Half day attendance for the students. I can tell the kids really missed our routine and the work we do while I was gone. The kindergarten had Santa visit this morning and although we glimpsed him in the hallway and heard the bells as he changed rooms, they did not go crazy as I would expect them to. One time when we heard bells, Meliyah said, "That Santa is just distracting us!" Hard working sweeties.
Everyone went out to lunch. Jae had brought her lunch and stayed with me at school. I told her I feel like I'll be a crabass for the rest of my life. She said, you will feel like a crabass until you don't anymore.
I feel sorry for the people who have to be around me.
District wide professional development in the afternoon. I feel like I've been dodging and weaving in uncertain territory. Not sure who will speak to me of what happened, who knows and is ignoring it or who doesn't know. I sat next to our school social worker all afternoon and I don't think she knows what happened to us. She didn't say anything about it and acted so totally normal.
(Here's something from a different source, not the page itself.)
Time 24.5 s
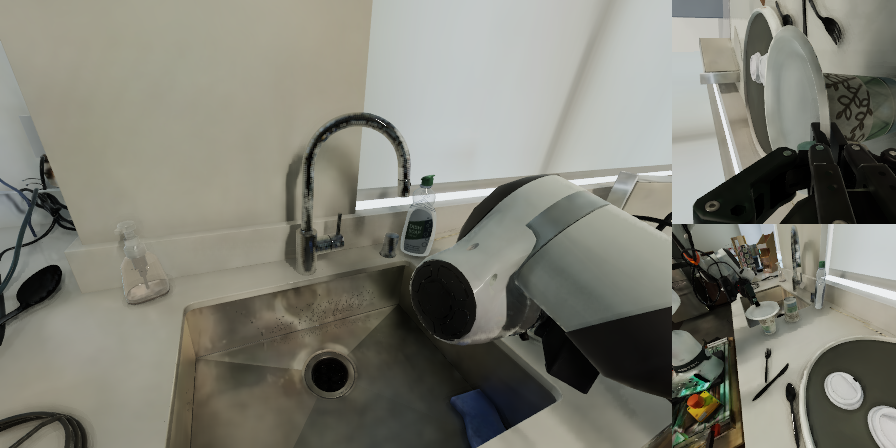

I couldn't really turn to her and say, "Hey, did you hear my baby died?" I'm just waiting to run into the first person who doesn't know I've lost him and says something to me about pregnancy or due date or something. What wretched milestones I have yet to experience.
The school nurse came up to me and told me she'd had three miscarriages. I can't believe how many people are walking around with this kind of pain and they appear completely normal. I feel like I appear damaged and that I'll forever be damaged goods.